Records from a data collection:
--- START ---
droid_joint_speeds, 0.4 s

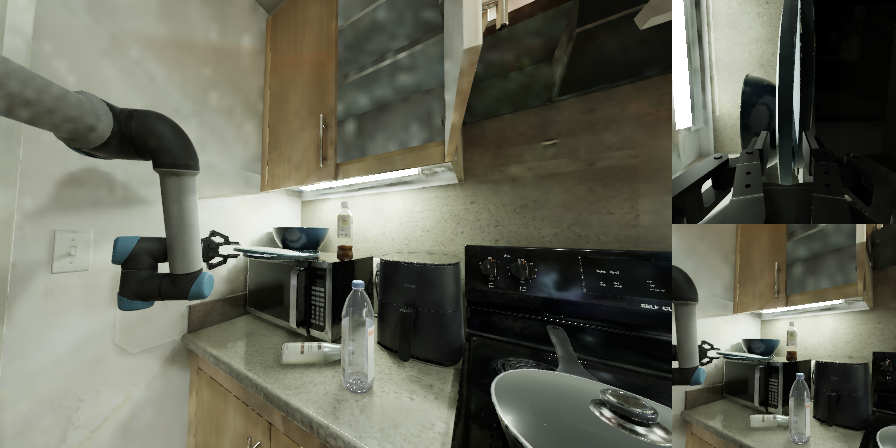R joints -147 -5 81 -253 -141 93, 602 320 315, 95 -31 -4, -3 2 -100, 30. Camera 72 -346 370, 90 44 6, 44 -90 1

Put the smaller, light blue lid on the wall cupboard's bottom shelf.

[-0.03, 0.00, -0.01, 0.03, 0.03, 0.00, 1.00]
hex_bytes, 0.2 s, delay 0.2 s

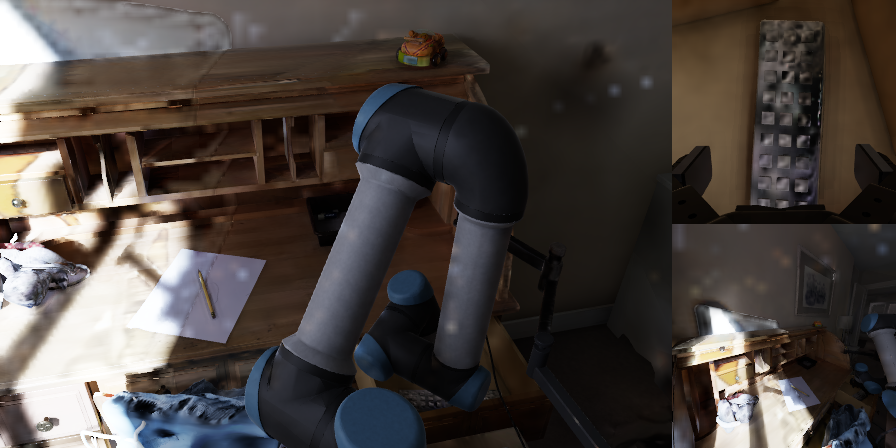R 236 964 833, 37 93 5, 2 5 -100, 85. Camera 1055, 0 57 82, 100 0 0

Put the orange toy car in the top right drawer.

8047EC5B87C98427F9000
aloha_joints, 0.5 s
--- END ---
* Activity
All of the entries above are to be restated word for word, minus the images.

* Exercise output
droid_joint_speeds, 0.4 s

R joints -147 -5 81 -253 -141 93, 602 320 315, 95 -31 -4, -3 2 -100, 30. Camera 72 -346 370, 90 44 6, 44 -90 1

Put the smaller, light blue lid on the wall cupboard's bottom shelf.

[-0.03, 0.00, -0.01, 0.03, 0.03, 0.00, 1.00]
hex_bytes, 0.2 s, delay 0.2 s

R 236 964 833, 37 93 5, 2 5 -100, 85. Camera 1055, 0 57 82, 100 0 0

Put the orange toy car in the top right drawer.

8047EC5B87C98427F9000
aloha_joints, 0.5 s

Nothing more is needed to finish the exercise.